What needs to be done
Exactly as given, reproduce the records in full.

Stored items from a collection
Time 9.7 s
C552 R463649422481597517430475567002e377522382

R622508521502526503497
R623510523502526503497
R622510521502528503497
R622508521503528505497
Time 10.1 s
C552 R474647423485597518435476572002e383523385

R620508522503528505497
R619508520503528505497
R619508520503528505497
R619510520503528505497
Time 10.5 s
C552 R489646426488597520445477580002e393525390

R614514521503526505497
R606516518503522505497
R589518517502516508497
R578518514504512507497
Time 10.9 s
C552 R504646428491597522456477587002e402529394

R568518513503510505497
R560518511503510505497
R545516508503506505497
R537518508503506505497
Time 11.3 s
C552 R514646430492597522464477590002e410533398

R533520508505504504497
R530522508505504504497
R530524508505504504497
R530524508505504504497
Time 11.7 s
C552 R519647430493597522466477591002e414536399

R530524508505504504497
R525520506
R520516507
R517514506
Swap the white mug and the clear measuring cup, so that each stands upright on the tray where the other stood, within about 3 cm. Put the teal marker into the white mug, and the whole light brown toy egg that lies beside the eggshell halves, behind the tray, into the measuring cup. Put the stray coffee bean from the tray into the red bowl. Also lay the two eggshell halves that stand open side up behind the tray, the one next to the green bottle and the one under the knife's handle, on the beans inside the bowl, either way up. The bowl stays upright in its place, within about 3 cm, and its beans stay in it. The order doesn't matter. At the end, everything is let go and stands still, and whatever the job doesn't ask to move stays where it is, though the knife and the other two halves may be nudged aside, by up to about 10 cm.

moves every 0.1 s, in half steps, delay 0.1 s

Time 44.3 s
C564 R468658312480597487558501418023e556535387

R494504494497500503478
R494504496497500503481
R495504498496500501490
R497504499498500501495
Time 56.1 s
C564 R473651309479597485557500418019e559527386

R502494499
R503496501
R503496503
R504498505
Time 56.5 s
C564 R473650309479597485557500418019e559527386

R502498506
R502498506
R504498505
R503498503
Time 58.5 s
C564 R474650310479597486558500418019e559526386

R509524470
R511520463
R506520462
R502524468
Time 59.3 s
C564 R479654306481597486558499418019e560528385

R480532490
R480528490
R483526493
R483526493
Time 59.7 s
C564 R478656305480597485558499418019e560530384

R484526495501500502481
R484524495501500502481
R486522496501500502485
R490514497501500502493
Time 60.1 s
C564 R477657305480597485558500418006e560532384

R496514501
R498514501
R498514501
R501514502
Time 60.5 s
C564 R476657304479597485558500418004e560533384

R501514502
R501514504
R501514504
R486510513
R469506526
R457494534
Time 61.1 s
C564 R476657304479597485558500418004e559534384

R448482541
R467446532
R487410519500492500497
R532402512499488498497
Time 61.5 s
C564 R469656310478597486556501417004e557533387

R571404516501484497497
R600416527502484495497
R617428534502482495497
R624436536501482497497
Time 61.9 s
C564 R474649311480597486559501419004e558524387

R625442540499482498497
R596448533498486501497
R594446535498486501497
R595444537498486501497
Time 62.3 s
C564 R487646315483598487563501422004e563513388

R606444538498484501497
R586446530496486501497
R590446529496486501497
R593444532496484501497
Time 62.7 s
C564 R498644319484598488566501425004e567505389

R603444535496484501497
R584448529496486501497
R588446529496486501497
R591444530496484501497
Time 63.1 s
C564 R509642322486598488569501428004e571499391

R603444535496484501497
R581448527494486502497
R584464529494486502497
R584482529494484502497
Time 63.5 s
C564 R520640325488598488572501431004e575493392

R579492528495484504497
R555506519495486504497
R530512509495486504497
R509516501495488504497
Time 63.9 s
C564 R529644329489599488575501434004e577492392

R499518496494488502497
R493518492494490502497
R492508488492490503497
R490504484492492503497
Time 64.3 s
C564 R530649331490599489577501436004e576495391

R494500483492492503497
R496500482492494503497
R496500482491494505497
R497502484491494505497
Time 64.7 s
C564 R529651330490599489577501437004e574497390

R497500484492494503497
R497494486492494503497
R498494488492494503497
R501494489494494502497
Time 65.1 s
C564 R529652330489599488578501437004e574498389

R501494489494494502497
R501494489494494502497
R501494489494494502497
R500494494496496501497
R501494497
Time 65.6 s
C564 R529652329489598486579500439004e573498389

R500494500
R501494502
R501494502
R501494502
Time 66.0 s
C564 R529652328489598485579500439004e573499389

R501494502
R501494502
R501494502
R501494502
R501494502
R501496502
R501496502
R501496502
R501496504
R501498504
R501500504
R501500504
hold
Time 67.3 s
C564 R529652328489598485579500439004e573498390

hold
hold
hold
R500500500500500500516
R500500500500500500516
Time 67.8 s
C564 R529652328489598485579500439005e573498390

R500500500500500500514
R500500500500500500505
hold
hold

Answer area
Time 9.7 s
C552 R463649422481597517430475567002e377522382

R622508521502526503497
R623510523502526503497
R622510521502528503497
R622508521503528505497
Time 10.1 s
C552 R474647423485597518435476572002e383523385

R620508522503528505497
R619508520503528505497
R619508520503528505497
R619510520503528505497
Time 10.5 s
C552 R489646426488597520445477580002e393525390

R614514521503526505497
R606516518503522505497
R589518517502516508497
R578518514504512507497
Time 10.9 s
C552 R504646428491597522456477587002e402529394

R568518513503510505497
R560518511503510505497
R545516508503506505497
R537518508503506505497
Time 11.3 s
C552 R514646430492597522464477590002e410533398

R533520508505504504497
R530522508505504504497
R530524508505504504497
R530524508505504504497
Time 11.7 s
C552 R519647430493597522466477591002e414536399

R530524508505504504497
R525520506
R520516507
R517514506
Swap the white mug and the clear measuring cup, so that each stands upright on the tray where the other stood, within about 3 cm. Put the teal marker into the white mug, and the whole light brown toy egg that lies beside the eggshell halves, behind the tray, into the measuring cup. Put the stray coffee bean from the tray into the red bowl. Also lay the two eggshell halves that stand open side up behind the tray, the one next to the green bottle and the one under the knife's handle, on the beans inside the bowl, either way up. The bowl stays upright in its place, within about 3 cm, and its beans stay in it. The order doesn't matter. At the end, everything is let go and stands still, and whatever the job doesn't ask to move stays where it is, though the knife and the other two halves may be nudged aside, by up to about 10 cm.

moves every 0.1 s, in half steps, delay 0.1 s

Time 44.3 s
C564 R468658312480597487558501418023e556535387

R494504494497500503478
R494504496497500503481
R495504498496500501490
R497504499498500501495
Time 56.1 s
C564 R473651309479597485557500418019e559527386

R502494499
R503496501
R503496503
R504498505
Time 56.5 s
C564 R473650309479597485557500418019e559527386

R502498506
R502498506
R504498505
R503498503
Time 58.5 s
C564 R474650310479597486558500418019e559526386

R509524470
R511520463
R506520462
R502524468
Time 59.3 s
C564 R479654306481597486558499418019e560528385

R480532490
R480528490
R483526493
R483526493
Time 59.7 s
C564 R478656305480597485558499418019e560530384

R484526495501500502481
R484524495501500502481
R486522496501500502485
R490514497501500502493
Time 60.1 s
C564 R477657305480597485558500418006e560532384

R496514501
R498514501
R498514501
R501514502
Time 60.5 s
C564 R476657304479597485558500418004e560533384

R501514502
R501514504
R501514504
R486510513
R469506526
R457494534
Time 61.1 s
C564 R476657304479597485558500418004e559534384

R448482541
R467446532
R487410519500492500497
R532402512499488498497
Time 61.5 s
C564 R469656310478597486556501417004e557533387

R571404516501484497497
R600416527502484495497
R617428534502482495497
R624436536501482497497
Time 61.9 s
C564 R474649311480597486559501419004e558524387

R625442540499482498497
R596448533498486501497
R594446535498486501497
R595444537498486501497
Time 62.3 s
C564 R487646315483598487563501422004e563513388

R606444538498484501497
R586446530496486501497
R590446529496486501497
R593444532496484501497
Time 62.7 s
C564 R498644319484598488566501425004e567505389

R603444535496484501497
R584448529496486501497
R588446529496486501497
R591444530496484501497
Time 63.1 s
C564 R509642322486598488569501428004e571499391

R603444535496484501497
R581448527494486502497
R584464529494486502497
R584482529494484502497
Time 63.5 s
C564 R520640325488598488572501431004e575493392

R579492528495484504497
R555506519495486504497
R530512509495486504497
R509516501495488504497
Time 63.9 s
C564 R529644329489599488575501434004e577492392

R499518496494488502497
R493518492494490502497
R492508488492490503497
R490504484492492503497
Time 64.3 s
C564 R530649331490599489577501436004e576495391

R494500483492492503497
R496500482492494503497
R496500482491494505497
R497502484491494505497
Time 64.7 s
C564 R529651330490599489577501437004e574497390

R497500484492494503497
R497494486492494503497
R498494488492494503497
R501494489494494502497
Time 65.1 s
C564 R529652330489599488578501437004e574498389

R501494489494494502497
R501494489494494502497
R501494489494494502497
R500494494496496501497
R501494497
Time 65.6 s
C564 R529652329489598486579500439004e573498389

R500494500
R501494502
R501494502
R501494502
Time 66.0 s
C564 R529652328489598485579500439004e573499389

R501494502
R501494502
R501494502
R501494502
R501494502
R501496502
R501496502
R501496502
R501496504
R501498504
R501500504
R501500504
hold
Time 67.3 s
C564 R529652328489598485579500439004e573498390

hold
hold
hold
R500500500500500500516
R500500500500500500516
Time 67.8 s
C564 R529652328489598485579500439005e573498390

R500500500500500500514
R500500500500500500505
hold
hold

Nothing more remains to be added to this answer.